Most employers offer a defined benefit plan, where they select one or two health insurance options to offer their employees. This approach is being replaced by defined contribution plans.
“Under a defined contribution plan, the employer is choosing a fixed dollar amount for employees and they use this money to purchase their benefits. Employees can select from multiple options, not just the traditional one or two plans, and personalize their selections based on their needs,” says Mary Spicher, sales executive with JRG Advisors, the management arm of ChamberChoice.
Smart Business spoke with Spicher about utilizing defined contribution plans.
Why the shift to define contribution plans?
The shift is directly related to health care reform and an effort to reduce insurance costs. This is not a new concept; for the past 20 years most employers have used a defined contribution plan for retiree benefits. Retirees are given a defined amount of income to apply toward defined contribution 401(k) plans, removing employer risk and allowing employees to make investment decisions based on their needs.
In the 1990s, rising costs led companies to evaluate retiree health plans and cap the amount they pay for benefits. As costs continued to rise, companies declined to raise the capped amount, creating a defined contribution health plan. This has now migrated to active employee health plans.
How do these plans work?
Employers can control costs and keep expenses more predictable from year-to-year. A defined contribution plan creates a consumer-driven health plan where employees use the employer’s defined contribution to purchase health insurance specific to their needs. The employer can keep the defined contribution the same for all or use a tiered structure where employees pay the difference for more expensive plans and benefits. Exchanges, including benefit options with low to high deductible plans combined with a health savings account, copayments and ancillary products, were developed so employees can purchase plans with defined contributions.
An employer can change the defined contribution by a set amount annually, regardless of the actual plan increase, or simply keep it the same based on its financial stability. The decision to alter benefits plans — i.e. increase the deductible, change the copayments on medical and prescription drugs, etc. — is the employee’s responsibility.
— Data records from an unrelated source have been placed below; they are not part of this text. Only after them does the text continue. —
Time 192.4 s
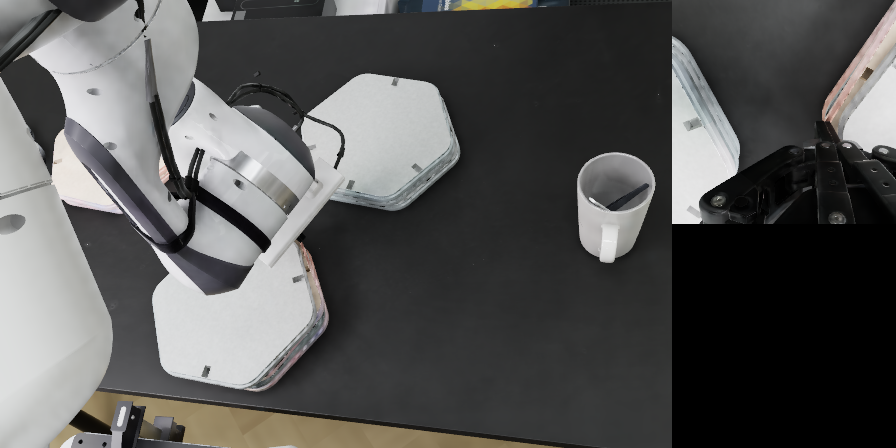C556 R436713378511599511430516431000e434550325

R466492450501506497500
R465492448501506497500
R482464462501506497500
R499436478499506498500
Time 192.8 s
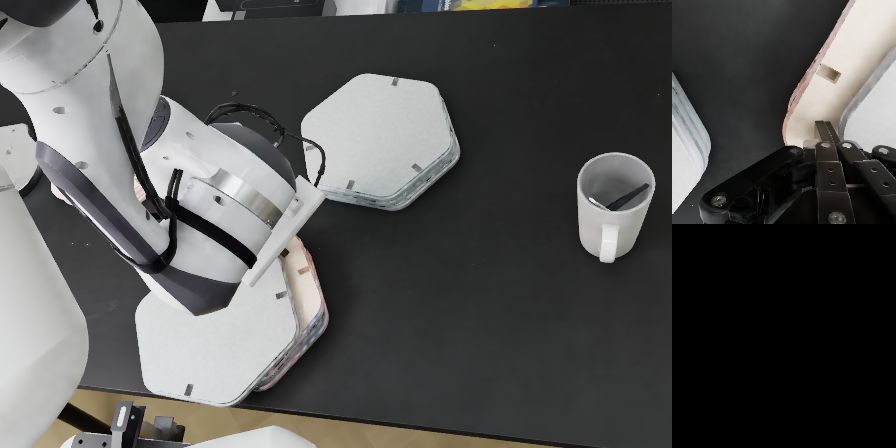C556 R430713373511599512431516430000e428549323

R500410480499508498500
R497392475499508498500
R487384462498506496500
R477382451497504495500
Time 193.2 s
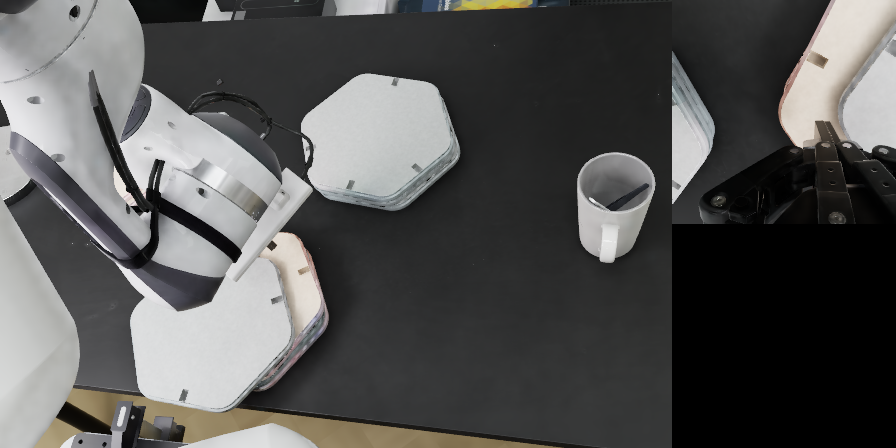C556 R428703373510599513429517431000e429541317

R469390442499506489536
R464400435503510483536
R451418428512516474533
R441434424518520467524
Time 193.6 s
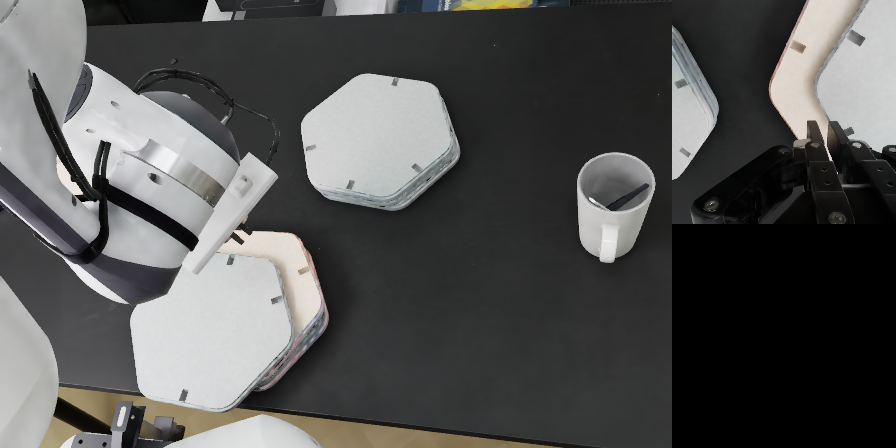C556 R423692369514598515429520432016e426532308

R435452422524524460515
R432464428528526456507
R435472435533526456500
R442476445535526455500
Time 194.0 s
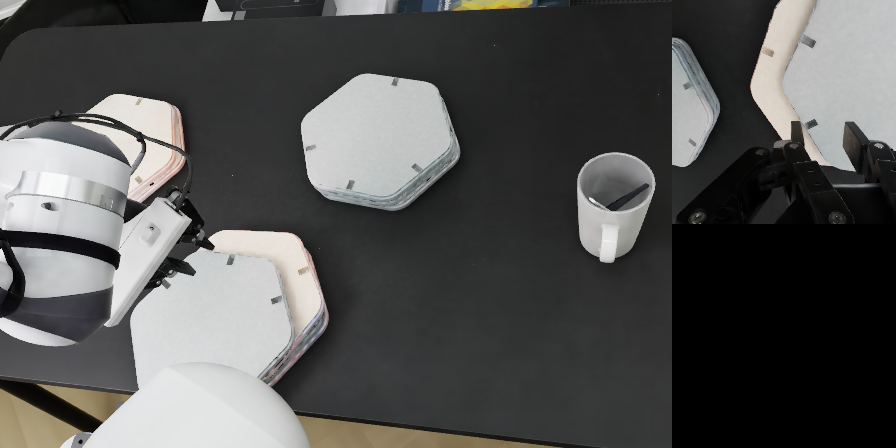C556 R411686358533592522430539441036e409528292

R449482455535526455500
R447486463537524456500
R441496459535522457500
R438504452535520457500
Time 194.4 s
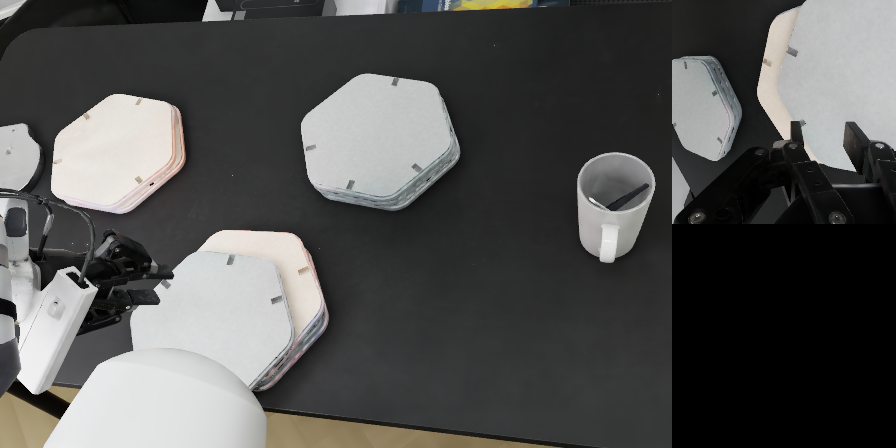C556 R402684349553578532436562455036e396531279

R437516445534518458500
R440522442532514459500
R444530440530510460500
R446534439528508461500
What’s the effect on ancillary products?
The one-stop shopping through exchanges simplifies administration and allows employees to purchase ancillary products as part of their health plan. The convenience predicts substantial growth in everything from short- and long-term coverage to pet insurance.
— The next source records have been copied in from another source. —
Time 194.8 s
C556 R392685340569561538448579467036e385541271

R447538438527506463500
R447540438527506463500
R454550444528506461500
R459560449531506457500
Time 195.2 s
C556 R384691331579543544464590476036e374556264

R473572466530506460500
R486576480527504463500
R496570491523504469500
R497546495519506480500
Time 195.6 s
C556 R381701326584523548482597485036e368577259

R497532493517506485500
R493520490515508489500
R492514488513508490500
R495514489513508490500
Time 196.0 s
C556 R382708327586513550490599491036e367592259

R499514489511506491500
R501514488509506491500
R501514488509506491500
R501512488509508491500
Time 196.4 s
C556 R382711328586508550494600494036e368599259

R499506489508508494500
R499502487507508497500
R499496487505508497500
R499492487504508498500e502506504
Insurance is viewed as protection of an employee’s income and assets against unpredictable events. If employees get sick, they use their health insurance. If they need time off work for an illness or accident, they have short-term or long-term disability insurance. Some expenses for a serious illness like cancer might not be covered by the employee’s health plan. And, if the employee were to die from the illness, life insurance protects the family financially.
What does health care reform mean for the future of defined contribution?
Employers are deciding whether to continue to offer a health plan, and if so, what type, based on the new legislation and cost. So, employees may become more familiar with a defined contribution health plan through the public insurance exchanges. Products sold through the state or federal exchanges will be limited to essential health benefits or a benchmark plan for health, dental and vision. Health plans in a private health insurance exchange offer more inclusive coverage.
Bottom line, defined contribution is the future. Employers have been waiting to see how reform affects rising costs before changing their traditional thinking. Early indications predict that health care reform won’t eliminate increases, so providers still need to deliver more efficient care, especially with high-cost cases. However, defined contribution, consumer-driven plans are helping employers control their costs.